Furthermore, a recent investigative report ( by an election official in Philadelphia County highlighted the problem of voter fraud and related election irregularities.  Even though the report was based only on spot-checking, it nevertheless details numerous examples of voter impersonation, voting by individuals in more than one precinct, voting by non-citizens or others ineligible to vote, more votes cast in precincts than voters who officially voted and various other irregularities.  In short, serious voting irregularities, whether constituting fraud or not, are committed in Pennsylvania in Democratic-dominated areas, of a kind that would be reduced by the requirement of voters to provide photographic identification.  Indeed, liberals mislead by focusing on the term “election” or “voter fraud,” which is legally defined as a crime, while ignoring the more common irregularities of allowing ineligible people to vote when the criminal intent to commit “fraud” is absent. 
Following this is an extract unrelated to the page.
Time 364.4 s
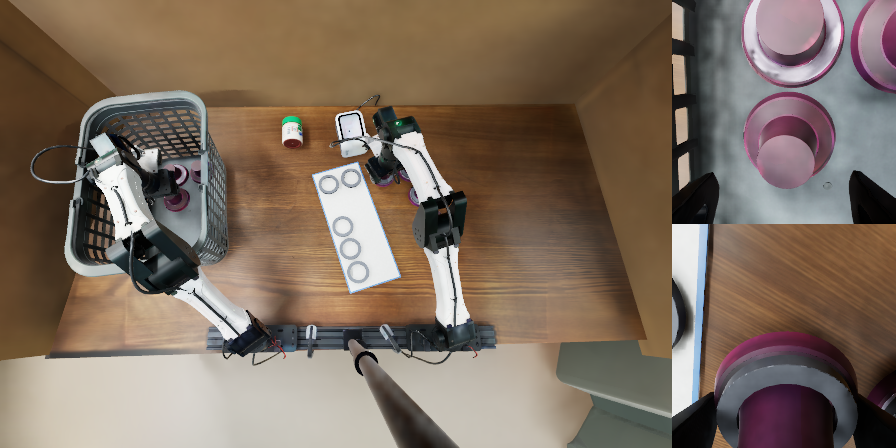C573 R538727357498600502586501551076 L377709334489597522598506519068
Philadelphia County is the same place where armed members of the New Black Panthers engaged in voter intimidation during the 2008 General Election.  The liberal Obama Administration’s Attorney General Eric Holder opted not to prosecute them for voter intimidation, while liberals play the race card by accusing proponents of voter identification of voter intimidation, especially of blacks – a convenient argument that allows Democrats to continue to commit election fraud, especially in Philadelphia, with impunity. 

The liberals’ argument against the voter identification requirement would be worse than saying that a crackdown on bank robbery would represent the taking away of the right to bank.  It would be even worse than saying that cracking down on bank robbery is itself the crime of bank robbery (like saying “the cure is the disease”) because exercising the privilege to vote, as the means to hold government accountable and thereby to safeguard liberty, is more basic to freedom than even the right to bank.